See also Sinking Fast at School: How to Help Your Child Stay Afloat by James Lehman, MSW

5. Don’t blame — Communicate. In her article, When Your Child Has Problems at School: 6 Tips for Parents, Janet Lehman discusses ways to work with a school for your child’s benefit. In most cases, blaming the school or a teacher is not going to help anyone, especially your child. It’s important to communicate with the school and work with them. Also remember, it’s not about you; it’s about your child.

6. Add structure to your night. Finally, James outlines a way to schedule the evening to help your child do their homework. Homework Hell? Part II: 7 Real Techniques That Work. By creating a routine and staying in the study area or checking in with them every 15 or 20 minutes, for example, you will help your child stay on task and help them feel supported rather than shackled to their books.
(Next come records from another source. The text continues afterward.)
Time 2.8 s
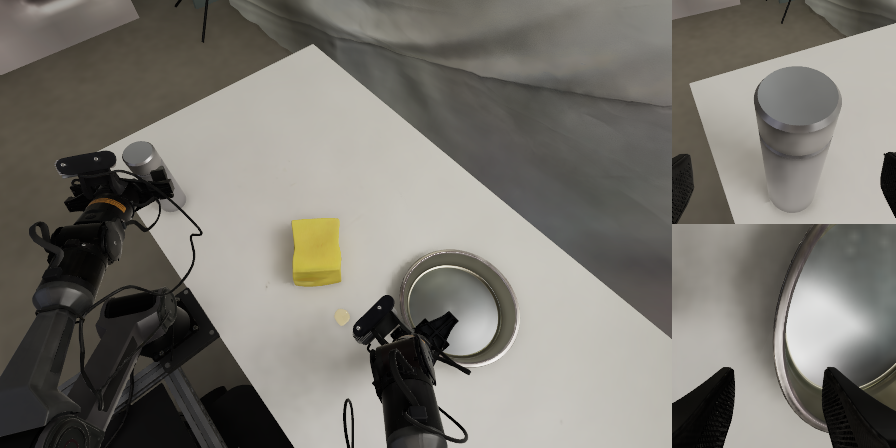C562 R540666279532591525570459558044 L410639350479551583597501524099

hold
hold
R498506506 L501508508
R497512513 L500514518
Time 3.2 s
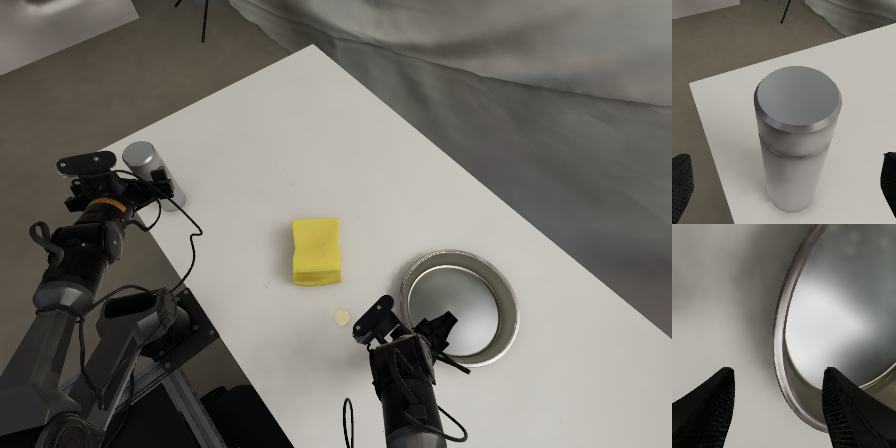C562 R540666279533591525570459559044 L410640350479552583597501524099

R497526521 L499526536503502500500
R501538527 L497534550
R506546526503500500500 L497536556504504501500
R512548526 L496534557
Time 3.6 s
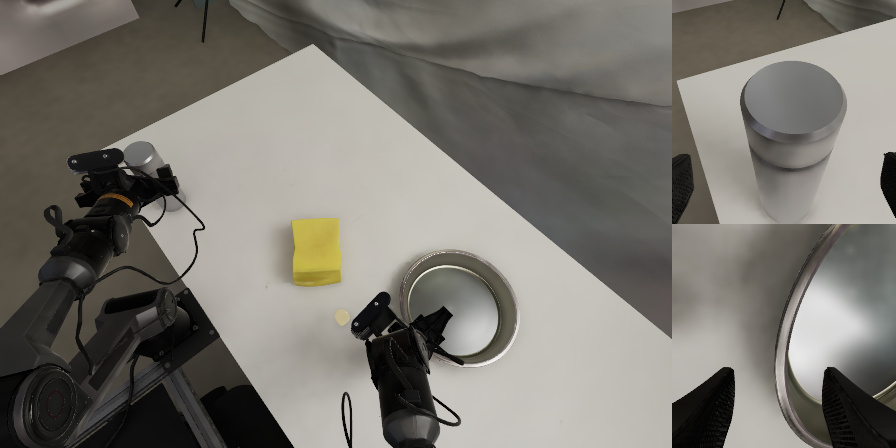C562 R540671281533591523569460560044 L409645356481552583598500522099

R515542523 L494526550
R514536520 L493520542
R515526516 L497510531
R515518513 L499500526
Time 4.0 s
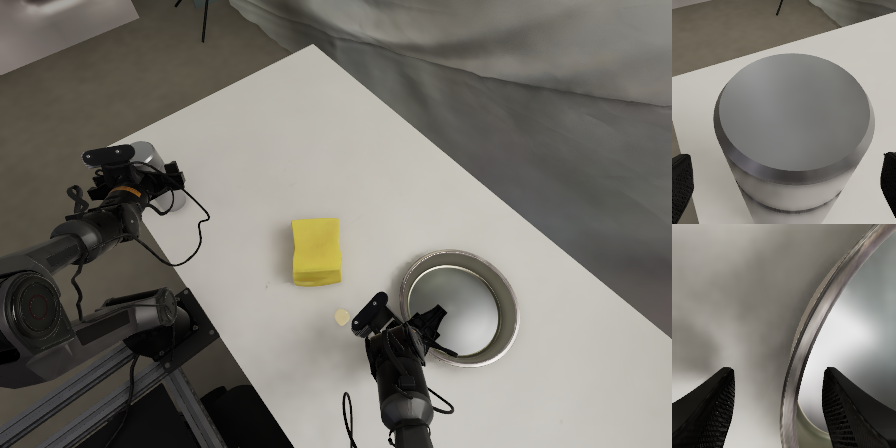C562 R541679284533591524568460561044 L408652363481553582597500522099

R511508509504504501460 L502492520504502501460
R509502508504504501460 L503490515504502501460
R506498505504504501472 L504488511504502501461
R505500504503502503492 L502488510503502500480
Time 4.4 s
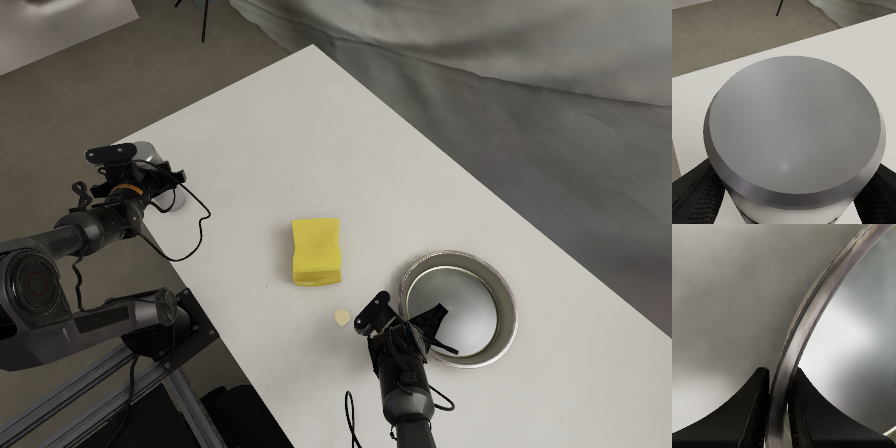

As with any difficult situation, keep your suggestions and assistance as positive as possible. Remember, this is your child’s job, not yours. Ask if there is anything you can do to help them rather than just jumping in. Doing too much for your child can give them the message that you don’t think they are capable of doing their work on their own. This can also negatively affect their confidence and create a dependency on parents when the goal is to have them do it independently.

And remember: breathe.

Holly Fields has worked with children with emotional and physical disabilities for more than 15 years in the home, at school, and in rehabilitation settings, as well as therapeutic riding programs. She has been with Legacy Publishing Company on the Parental Support Line since 2011. Holly has a Masters Degree in Special Education. She has two adult children, two rescue dogs and one cat.